Denn mehr als 99 Prozent des gesamten Stiftungskapitals von 20 Millionen Euro komme von der Nord Stream 2 AG. Die sei eine Tochter des russischen Gazprom-Konzerns, und der gehöre dem russischen Staat. Nord Stream 2 könne bestimmen, wie der wirtschaftliche Betrieb zu laufen habe, mit dem die Stiftung die Pipeline Nord Stream 2 ans Netz bringen will. Dafür sei eigens eine Firma gegründet und ein Schiff gekauft worden - die "Blue Ship". Das Ziel einer gemeinnützigen Stiftung werde damit hintertrieben.
"Alle Karten müssen auf den Tisch"
Der russische Einfluss müsse klar benannt werden, fordert Bäumer: Gazprom-Chef Alexej Miller gehöre ebenso ins Transparenzregister wie die Russische Föderation - und an deren Spitze steht Präsident Wladimir Putin. "Alle Karten müssen auf den Tisch", so Bäumer. Er meinte, Mecklenburg-Vorpommern solle das, was von Firmen verlangt werde, auch selbst umsetzen. Außerdem sei wichtig, dass die Lobby-Verstrickungen rund um die Stiftung offengelegt werden. Ministerpräsidentin Schwesig müsse über ihre "vermeintlich privaten Treffen" mit dem Chef-Lobbyisten der russischen Gasindustrie, Altkanzler Gerhard Schröder (SPD) aufklären. "Politische Entscheidungsfindung muss transparent und nachvollziehbar ablaufen."
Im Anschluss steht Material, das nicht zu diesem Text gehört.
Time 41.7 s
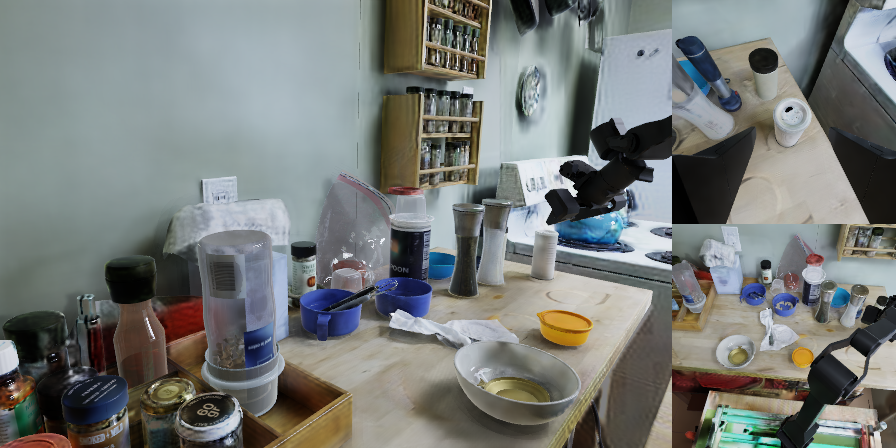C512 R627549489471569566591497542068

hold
SPD-Ortverein Wismar erhielt Parteispende von russischer Firma
Mindestens einmal hat die Landes-SPD von den engen Wirtschaftskontakten in Richtung Russland profitiert. Das russische Holzunternehmen Ilim Timber mit Zentrale in St. Petersburg hat 2017 eine Parteispende in Höhe von 10.000 Euro an den SPD-Ortsverein Wismar überwiesen. Ilim Timber ist neben Gazprom oder Nord Stream 2 einer der Sponsoren des Russlandtags der Landesregierung. Auch diese Veranstaltung ist eine Idee von Sellering, Sie fand 2014 in Rostock das erste Mal statt. Sellering setzte das Wirtschaftsforum gegen den Widerstand von Kritikerin - unter anderem aus Polen - ein halbes Jahr nach Russlands Annexion der Krim durch. Hauptredner in Rostock war damals Sellering-Freund Gerhard Schröder.
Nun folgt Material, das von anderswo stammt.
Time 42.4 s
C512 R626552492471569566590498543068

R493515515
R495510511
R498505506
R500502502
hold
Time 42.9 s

Antikorruptions-Organisation fürchtet Präzedenzfall
Mit Blick auf Sellerings Klimastiftung warnte der Finanzexperte von Transparency, Stephan Ohme, vor einem Präzedenzfall. Schon jetzt sei Deutschlands internationale Rolle im Kampf gegen Schattenwirtschaft und Geldwäsche durch das Beispiel aus Mecklenburg-Vorpommern gefährdet. Wenn das Vorgehen in Schwerin Schule mache und ungestraft weiterlaufe, so Ohme, dann könnten weitere Stiftungen unter externem Einfluss entstehen. Beispielsweise könnte es die Idee geben, im Hamburger Freihafen eine Stiftung "über die Förderung der Erinnerung an die internationale Handelsbeziehungen Hamburgs im Bereich Teppichwesen" zu gründen - finanziert vom Iran und mit einem Zollfrei-Lager internationaler Händler. Die Lobbyszene und die Schattenwirtschaft seien "enorm kreativ", so Ohme, um immer wieder neue Gesetzeslücken zu finden.
Ministerien eingeschaltet
Transparency ist im Fall der Klimastiftung mit mehreren Anläufen vor dem Bundesverwaltungsamt und auch bei Ministerpräsidentin Schwesig gescheitert. Beide hatten sich jeweils für nicht zuständig gehalten. Jetzt hat die Organisation das Innen- und das Finanzministerium aufgefordert, einzuschreiten. Die Ministerien sind zuständig für Stiftungsfragen und Geldwäsche-Bekämpfung.
Transparency-Chef Bäumer vermutet eine Taktik hinter dem Agieren der Landesregierung: Sie wolle dem Ansehen der Stiftung nicht schaden. Es sei einfach ein Makel, wenn ganz klar werde, dass ein Land wie Russland an den Schalthebeln der Stiftung stehe. Immerhin gelte Russland als hochkorruptiv. Eine Erwähnung im Transparenzregister würde an dem Konstrukt der Stiftung zwar nichts ändern, so Bäumer, aber diese Nennung wäre wenigstens rechtskonform.
Landesregierung: Stiftung ist für Transparenzregister zuständig
Ein Regierungssprecher wies die Vorwürfe mit Blick auf die Eigenständigkeit der Stiftung zurück. Die Landesregierung sei nicht für die Eintragung ins Transparenzregister zuständig, die müsse die Stiftung selbst vornehmen. Und die Kontrolle der Stiftung liege beim Bundesverwaltungsamt. Darauf habe das Justizministerium Transparency International bereits vor einigen Tagen hingewiesen. Transparency verweist dagegen auf die engen Verbindungen der Landesregierung in die Stiftung - so würden Vorstand und Kuratorium von der Ministerpräsidentin berufen.